关于python：使用float索引插值一系列

Interpolating a series with float index

我有以下数据框

1
2
3
4
5
6
7

density A2 B2
0 20 1 0.525
1 30 1 0.577
2 40 1 0.789
3 50 1 1.000
4 75 1 1.000
5 100 1 1.000

我试着用index_column插入result_column列的值value。

比如说value = 35, result_column = 'B2', index_column= 'density'。

1
2
3
4
5

result = pd.Series(df[result_column])
try:
result.index = df[index_column].astype(float)
except ValueError:
evaluation_error(_("cannot perform interpolation on non numeric index"))

然后我用索引value附加一行

1	result = result.append(pd.Series(None,index=[value]))

和插值

1 2	result = result.interpolate(method="values") result = result.loc[value][:1,]

这是失败的

1	TypeError:"Cannot cast array data from dtype('O') to dtype('float64') according to the rule 'safe'"

这里的错误信息并不神秘。

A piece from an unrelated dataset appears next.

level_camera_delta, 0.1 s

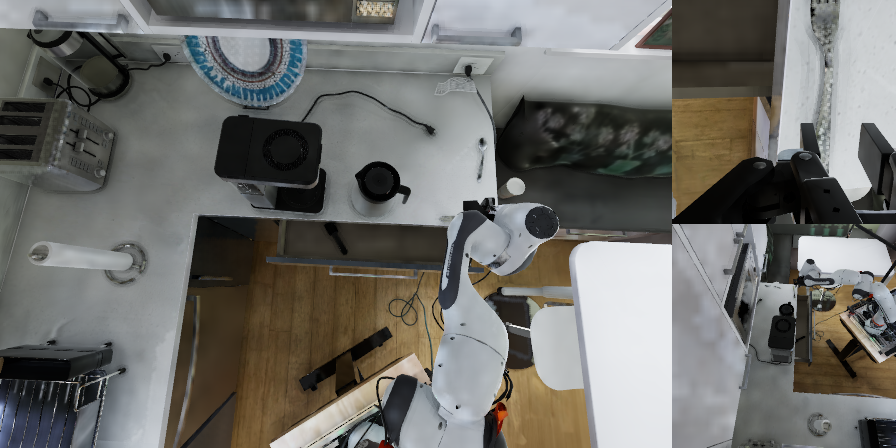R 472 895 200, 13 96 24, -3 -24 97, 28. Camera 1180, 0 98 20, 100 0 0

我使用的是熊猫0.12，我知道浮动指数有问题。

稍微调试一下，我还可以看到索引创建为object，而不是float，这阻止了插值。

1 2	(Pdb) result.index Index([20.0, 30.0, 40.0, 50.0, 75.0, 100.0, 0.8], dtype=object)

我还没有设法强制序列索引浮动，或者在原始数据帧上执行插值。

我也尝试过

1
2
3

(Pdb) pd.Series(df[result_column], index=df[index_column])
(Pdb) pd.Series(df[result_column], index=df[index_column].astype(float))
(Pdb) pd.Series(df[result_column], index=pd.Series(df[index_column],dtype=float))

都回来了

1
2
3
4
5
6
7
8

density
20 NaN
30 NaN
40 NaN
50 NaN
75 NaN
100 NaN
Name: A2, dtype: float64

我的问题是-什么是最好的为什么执行插值？

编辑跟进@tomaugspurger答案

1
2
3
4
5
6
7
8
9
10
11
12
13
14
15
16
17
18
19
20

(Pdb) l
249 pdb.set_trace()
250 result = df.set_index(index_column)[result_column]
251 result = result.reindex(result.index + pd.Index([value]))
252
253 -> result = result.interpolate(method='values')[value][:1,]
254 return result
(Pdb) result
20 0.630
30 0.692
35 NaN
40 0.947
50 1.200
75 1.200
100 1.200
Name: B2, dtype: float64
(Pdb) result.index
Index([20, 30, 35, 40, 50, 75, 100], dtype=object)
(Pdb) result.interpolate(method='values')
*** TypeError: Cannot cast array data from dtype('O') to dtype('float64') according to the rule 'safe'

我不明白-在ipython中运行这段代码时，我得到了预期的结果，但在运行时，它总是失败，并出现这种类型错误。

编辑2由于value的类型是Decimal的类型，因此索引变为对象。虽然我不太确定为什么价值会影响指数……我只做一个转换。